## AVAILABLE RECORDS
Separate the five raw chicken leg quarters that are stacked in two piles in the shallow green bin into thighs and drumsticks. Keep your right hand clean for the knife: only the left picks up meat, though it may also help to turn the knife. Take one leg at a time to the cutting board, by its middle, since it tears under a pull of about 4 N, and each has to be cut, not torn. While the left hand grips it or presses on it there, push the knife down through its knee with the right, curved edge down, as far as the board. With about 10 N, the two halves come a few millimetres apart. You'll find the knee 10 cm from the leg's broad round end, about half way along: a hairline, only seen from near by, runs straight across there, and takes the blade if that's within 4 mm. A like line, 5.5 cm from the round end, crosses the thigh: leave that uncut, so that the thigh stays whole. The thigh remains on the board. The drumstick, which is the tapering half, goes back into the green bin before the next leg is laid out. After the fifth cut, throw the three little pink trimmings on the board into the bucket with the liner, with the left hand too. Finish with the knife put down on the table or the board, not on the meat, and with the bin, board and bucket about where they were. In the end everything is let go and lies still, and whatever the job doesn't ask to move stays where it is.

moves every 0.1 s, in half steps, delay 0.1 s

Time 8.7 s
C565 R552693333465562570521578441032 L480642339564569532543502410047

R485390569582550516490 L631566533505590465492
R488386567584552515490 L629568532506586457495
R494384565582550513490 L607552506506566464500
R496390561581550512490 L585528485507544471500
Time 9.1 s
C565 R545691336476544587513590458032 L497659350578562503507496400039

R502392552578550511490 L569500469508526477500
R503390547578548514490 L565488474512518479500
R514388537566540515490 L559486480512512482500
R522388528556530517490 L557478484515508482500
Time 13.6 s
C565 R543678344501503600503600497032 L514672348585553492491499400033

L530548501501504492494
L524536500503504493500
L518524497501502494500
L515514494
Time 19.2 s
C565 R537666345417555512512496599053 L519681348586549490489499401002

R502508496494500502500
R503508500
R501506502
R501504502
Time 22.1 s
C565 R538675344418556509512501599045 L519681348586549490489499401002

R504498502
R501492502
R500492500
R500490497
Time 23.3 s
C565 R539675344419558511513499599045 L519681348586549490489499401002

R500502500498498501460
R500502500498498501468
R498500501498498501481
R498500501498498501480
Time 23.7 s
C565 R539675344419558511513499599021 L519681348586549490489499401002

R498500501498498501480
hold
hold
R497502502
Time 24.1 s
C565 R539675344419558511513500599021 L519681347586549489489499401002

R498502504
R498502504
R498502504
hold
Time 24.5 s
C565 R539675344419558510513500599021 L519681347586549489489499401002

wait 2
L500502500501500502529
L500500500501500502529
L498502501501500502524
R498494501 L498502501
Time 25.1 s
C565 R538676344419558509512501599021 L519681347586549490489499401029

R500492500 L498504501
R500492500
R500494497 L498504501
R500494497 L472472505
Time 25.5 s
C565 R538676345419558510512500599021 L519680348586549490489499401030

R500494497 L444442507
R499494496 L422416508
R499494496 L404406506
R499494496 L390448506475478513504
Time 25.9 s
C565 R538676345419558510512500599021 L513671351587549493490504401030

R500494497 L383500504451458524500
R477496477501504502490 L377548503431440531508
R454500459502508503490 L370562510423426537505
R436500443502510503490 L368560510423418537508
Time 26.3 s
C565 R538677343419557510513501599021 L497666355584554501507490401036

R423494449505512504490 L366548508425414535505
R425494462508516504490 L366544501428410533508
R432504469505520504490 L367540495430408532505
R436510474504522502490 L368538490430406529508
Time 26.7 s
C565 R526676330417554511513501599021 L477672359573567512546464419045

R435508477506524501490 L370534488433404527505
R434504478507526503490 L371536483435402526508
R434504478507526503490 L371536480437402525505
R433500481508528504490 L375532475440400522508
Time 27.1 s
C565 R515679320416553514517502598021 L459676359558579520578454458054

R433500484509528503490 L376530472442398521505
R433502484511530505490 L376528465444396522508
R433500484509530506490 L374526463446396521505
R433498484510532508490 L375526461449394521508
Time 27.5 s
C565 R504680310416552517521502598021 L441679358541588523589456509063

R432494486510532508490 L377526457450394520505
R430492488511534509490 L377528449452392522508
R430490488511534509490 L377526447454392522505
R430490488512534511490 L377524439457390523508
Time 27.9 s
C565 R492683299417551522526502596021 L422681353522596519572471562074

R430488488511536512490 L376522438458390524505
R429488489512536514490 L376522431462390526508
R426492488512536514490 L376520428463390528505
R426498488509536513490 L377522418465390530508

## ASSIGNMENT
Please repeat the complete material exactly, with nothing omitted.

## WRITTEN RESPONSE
Separate the five raw chicken leg quarters that are stacked in two piles in the shallow green bin into thighs and drumsticks. Keep your right hand clean for the knife: only the left picks up meat, though it may also help to turn the knife. Take one leg at a time to the cutting board, by its middle, since it tears under a pull of about 4 N, and each has to be cut, not torn. While the left hand grips it or presses on it there, push the knife down through its knee with the right, curved edge down, as far as the board. With about 10 N, the two halves come a few millimetres apart. You'll find the knee 10 cm from the leg's broad round end, about half way along: a hairline, only seen from near by, runs straight across there, and takes the blade if that's within 4 mm. A like line, 5.5 cm from the round end, crosses the thigh: leave that uncut, so that the thigh stays whole. The thigh remains on the board. The drumstick, which is the tapering half, goes back into the green bin before the next leg is laid out. After the fifth cut, throw the three little pink trimmings on the board into the bucket with the liner, with the left hand too. Finish with the knife put down on the table or the board, not on the meat, and with the bin, board and bucket about where they were. In the end everything is let go and lies still, and whatever the job doesn't ask to move stays where it is.

moves every 0.1 s, in half steps, delay 0.1 s

Time 8.7 s
C565 R552693333465562570521578441032 L480642339564569532543502410047

R485390569582550516490 L631566533505590465492
R488386567584552515490 L629568532506586457495
R494384565582550513490 L607552506506566464500
R496390561581550512490 L585528485507544471500
Time 9.1 s
C565 R545691336476544587513590458032 L497659350578562503507496400039

R502392552578550511490 L569500469508526477500
R503390547578548514490 L565488474512518479500
R514388537566540515490 L559486480512512482500
R522388528556530517490 L557478484515508482500
Time 13.6 s
C565 R543678344501503600503600497032 L514672348585553492491499400033

L530548501501504492494
L524536500503504493500
L518524497501502494500
L515514494
Time 19.2 s
C565 R537666345417555512512496599053 L519681348586549490489499401002

R502508496494500502500
R503508500
R501506502
R501504502
Time 22.1 s
C565 R538675344418556509512501599045 L519681348586549490489499401002

R504498502
R501492502
R500492500
R500490497
Time 23.3 s
C565 R539675344419558511513499599045 L519681348586549490489499401002

R500502500498498501460
R500502500498498501468
R498500501498498501481
R498500501498498501480
Time 23.7 s
C565 R539675344419558511513499599021 L519681348586549490489499401002

R498500501498498501480
hold
hold
R497502502
Time 24.1 s
C565 R539675344419558511513500599021 L519681347586549489489499401002

R498502504
R498502504
R498502504
hold
Time 24.5 s
C565 R539675344419558510513500599021 L519681347586549489489499401002

wait 2
L500502500501500502529
L500500500501500502529
L498502501501500502524
R498494501 L498502501
Time 25.1 s
C565 R538676344419558509512501599021 L519681347586549490489499401029

R500492500 L498504501
R500492500
R500494497 L498504501
R500494497 L472472505
Time 25.5 s
C565 R538676345419558510512500599021 L519680348586549490489499401030

R500494497 L444442507
R499494496 L422416508
R499494496 L404406506
R499494496 L390448506475478513504
Time 25.9 s
C565 R538676345419558510512500599021 L513671351587549493490504401030

R500494497 L383500504451458524500
R477496477501504502490 L377548503431440531508
R454500459502508503490 L370562510423426537505
R436500443502510503490 L368560510423418537508
Time 26.3 s
C565 R538677343419557510513501599021 L497666355584554501507490401036

R423494449505512504490 L366548508425414535505
R425494462508516504490 L366544501428410533508
R432504469505520504490 L367540495430408532505
R436510474504522502490 L368538490430406529508
Time 26.7 s
C565 R526676330417554511513501599021 L477672359573567512546464419045

R435508477506524501490 L370534488433404527505
R434504478507526503490 L371536483435402526508
R434504478507526503490 L371536480437402525505
R433500481508528504490 L375532475440400522508
Time 27.1 s
C565 R515679320416553514517502598021 L459676359558579520578454458054

R433500484509528503490 L376530472442398521505
R433502484511530505490 L376528465444396522508
R433500484509530506490 L374526463446396521505
R433498484510532508490 L375526461449394521508
Time 27.5 s
C565 R504680310416552517521502598021 L441679358541588523589456509063

R432494486510532508490 L377526457450394520505
R430492488511534509490 L377528449452392522508
R430490488511534509490 L377526447454392522505
R430490488512534511490 L377524439457390523508
Time 27.9 s
C565 R492683299417551522526502596021 L422681353522596519572471562074

R430488488511536512490 L376522438458390524505
R429488489512536514490 L376522431462390526508
R426492488512536514490 L376520428463390528505
R426498488509536513490 L377522418465390530508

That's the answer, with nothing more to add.